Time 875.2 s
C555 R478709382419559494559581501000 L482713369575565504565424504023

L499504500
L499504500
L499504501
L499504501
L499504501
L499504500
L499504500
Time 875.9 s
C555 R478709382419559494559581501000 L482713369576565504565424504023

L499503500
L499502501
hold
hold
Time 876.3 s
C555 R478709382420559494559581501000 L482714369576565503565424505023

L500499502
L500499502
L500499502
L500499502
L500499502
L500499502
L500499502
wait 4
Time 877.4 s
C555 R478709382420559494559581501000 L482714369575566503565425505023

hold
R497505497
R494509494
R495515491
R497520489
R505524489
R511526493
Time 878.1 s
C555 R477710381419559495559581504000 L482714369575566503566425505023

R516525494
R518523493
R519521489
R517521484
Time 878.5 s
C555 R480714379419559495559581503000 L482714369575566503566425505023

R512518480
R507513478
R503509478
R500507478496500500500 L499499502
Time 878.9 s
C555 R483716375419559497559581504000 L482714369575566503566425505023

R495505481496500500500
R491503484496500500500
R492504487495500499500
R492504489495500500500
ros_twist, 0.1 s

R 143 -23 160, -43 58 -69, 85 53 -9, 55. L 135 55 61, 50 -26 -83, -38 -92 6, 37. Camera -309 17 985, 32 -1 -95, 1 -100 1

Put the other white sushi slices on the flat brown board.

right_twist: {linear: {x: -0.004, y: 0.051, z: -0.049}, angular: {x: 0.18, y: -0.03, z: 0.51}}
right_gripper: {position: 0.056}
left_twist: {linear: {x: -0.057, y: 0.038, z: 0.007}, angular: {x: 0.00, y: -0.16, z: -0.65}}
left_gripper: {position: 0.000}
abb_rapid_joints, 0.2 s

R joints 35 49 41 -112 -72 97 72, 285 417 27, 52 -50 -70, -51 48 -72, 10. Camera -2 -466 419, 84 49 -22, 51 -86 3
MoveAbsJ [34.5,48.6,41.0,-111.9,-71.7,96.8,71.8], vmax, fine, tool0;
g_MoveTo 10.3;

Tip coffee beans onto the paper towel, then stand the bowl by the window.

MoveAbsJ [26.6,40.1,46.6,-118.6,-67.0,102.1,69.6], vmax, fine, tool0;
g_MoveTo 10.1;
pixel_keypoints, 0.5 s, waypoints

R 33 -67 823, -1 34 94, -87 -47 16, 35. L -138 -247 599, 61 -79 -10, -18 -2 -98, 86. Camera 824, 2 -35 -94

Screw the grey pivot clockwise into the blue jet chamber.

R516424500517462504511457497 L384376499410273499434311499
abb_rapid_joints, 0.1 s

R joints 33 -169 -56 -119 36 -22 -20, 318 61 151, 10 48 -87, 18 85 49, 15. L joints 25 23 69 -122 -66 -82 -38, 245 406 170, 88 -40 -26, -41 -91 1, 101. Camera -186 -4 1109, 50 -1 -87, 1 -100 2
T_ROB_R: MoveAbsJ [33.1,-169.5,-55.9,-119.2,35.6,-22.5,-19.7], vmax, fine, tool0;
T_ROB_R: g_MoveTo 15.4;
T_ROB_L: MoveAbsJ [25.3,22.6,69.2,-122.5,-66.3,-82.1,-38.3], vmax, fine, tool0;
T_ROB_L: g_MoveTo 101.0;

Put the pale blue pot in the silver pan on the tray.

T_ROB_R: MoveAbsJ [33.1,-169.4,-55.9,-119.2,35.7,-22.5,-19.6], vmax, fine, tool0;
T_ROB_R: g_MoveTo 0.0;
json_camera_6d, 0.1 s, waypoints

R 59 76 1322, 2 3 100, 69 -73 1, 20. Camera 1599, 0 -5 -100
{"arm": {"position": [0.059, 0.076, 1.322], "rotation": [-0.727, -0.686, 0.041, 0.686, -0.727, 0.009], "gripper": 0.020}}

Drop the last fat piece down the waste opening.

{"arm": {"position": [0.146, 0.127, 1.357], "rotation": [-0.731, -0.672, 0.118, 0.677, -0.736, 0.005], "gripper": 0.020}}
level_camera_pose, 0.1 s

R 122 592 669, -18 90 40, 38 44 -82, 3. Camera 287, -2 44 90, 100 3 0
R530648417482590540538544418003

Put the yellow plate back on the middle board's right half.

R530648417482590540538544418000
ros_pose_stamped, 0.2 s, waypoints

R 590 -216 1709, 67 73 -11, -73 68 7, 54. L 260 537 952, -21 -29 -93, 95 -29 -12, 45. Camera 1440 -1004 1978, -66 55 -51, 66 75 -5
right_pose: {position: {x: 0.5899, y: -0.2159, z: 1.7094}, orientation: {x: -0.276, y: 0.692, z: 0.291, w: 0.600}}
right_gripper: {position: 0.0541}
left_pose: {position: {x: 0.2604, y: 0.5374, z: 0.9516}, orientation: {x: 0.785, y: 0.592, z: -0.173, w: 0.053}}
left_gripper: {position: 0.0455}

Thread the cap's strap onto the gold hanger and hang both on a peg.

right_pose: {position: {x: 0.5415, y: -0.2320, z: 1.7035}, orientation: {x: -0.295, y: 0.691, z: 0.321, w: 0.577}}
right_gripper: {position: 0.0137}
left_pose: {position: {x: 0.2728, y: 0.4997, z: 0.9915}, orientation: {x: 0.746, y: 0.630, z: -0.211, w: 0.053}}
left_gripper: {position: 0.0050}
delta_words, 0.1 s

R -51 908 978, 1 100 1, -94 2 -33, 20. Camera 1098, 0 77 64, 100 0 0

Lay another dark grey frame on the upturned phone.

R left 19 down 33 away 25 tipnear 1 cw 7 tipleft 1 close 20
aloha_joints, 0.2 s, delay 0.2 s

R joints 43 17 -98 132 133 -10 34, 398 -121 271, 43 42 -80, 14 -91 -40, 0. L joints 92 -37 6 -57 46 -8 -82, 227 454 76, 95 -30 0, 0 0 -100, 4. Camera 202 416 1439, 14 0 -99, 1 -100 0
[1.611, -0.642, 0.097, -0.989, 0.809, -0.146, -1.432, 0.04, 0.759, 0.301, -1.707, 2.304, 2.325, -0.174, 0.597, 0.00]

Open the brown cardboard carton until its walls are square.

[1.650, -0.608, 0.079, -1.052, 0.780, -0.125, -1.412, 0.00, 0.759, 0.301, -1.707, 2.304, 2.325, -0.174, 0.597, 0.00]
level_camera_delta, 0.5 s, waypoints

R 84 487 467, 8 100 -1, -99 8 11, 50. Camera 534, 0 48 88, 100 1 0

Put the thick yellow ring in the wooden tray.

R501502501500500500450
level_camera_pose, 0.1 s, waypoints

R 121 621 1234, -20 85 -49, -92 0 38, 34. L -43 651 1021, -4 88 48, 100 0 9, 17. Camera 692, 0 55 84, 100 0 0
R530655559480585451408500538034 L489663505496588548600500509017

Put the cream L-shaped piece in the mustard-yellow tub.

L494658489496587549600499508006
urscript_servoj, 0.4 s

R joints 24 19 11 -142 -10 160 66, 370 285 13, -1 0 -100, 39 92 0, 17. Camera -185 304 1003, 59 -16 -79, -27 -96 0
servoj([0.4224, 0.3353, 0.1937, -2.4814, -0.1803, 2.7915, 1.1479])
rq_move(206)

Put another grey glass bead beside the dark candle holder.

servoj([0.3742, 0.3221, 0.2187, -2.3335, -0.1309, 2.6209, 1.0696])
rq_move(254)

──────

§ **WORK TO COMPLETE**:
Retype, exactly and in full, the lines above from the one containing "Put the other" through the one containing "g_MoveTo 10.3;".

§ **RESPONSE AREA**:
Put the other white sushi slices on the flat brown board.

right_twist: {linear: {x: -0.004, y: 0.051, z: -0.049}, angular: {x: 0.18, y: -0.03, z: 0.51}}
right_gripper: {position: 0.056}
left_twist: {linear: {x: -0.057, y: 0.038, z: 0.007}, angular: {x: 0.00, y: -0.16, z: -0.65}}
left_gripper: {position: 0.000}
abb_rapid_joints, 0.2 s

R joints 35 49 41 -112 -72 97 72, 285 417 27, 52 -50 -70, -51 48 -72, 10. Camera -2 -466 419, 84 49 -22, 51 -86 3
MoveAbsJ [34.5,48.6,41.0,-111.9,-71.7,96.8,71.8], vmax, fine, tool0;
g_MoveTo 10.3;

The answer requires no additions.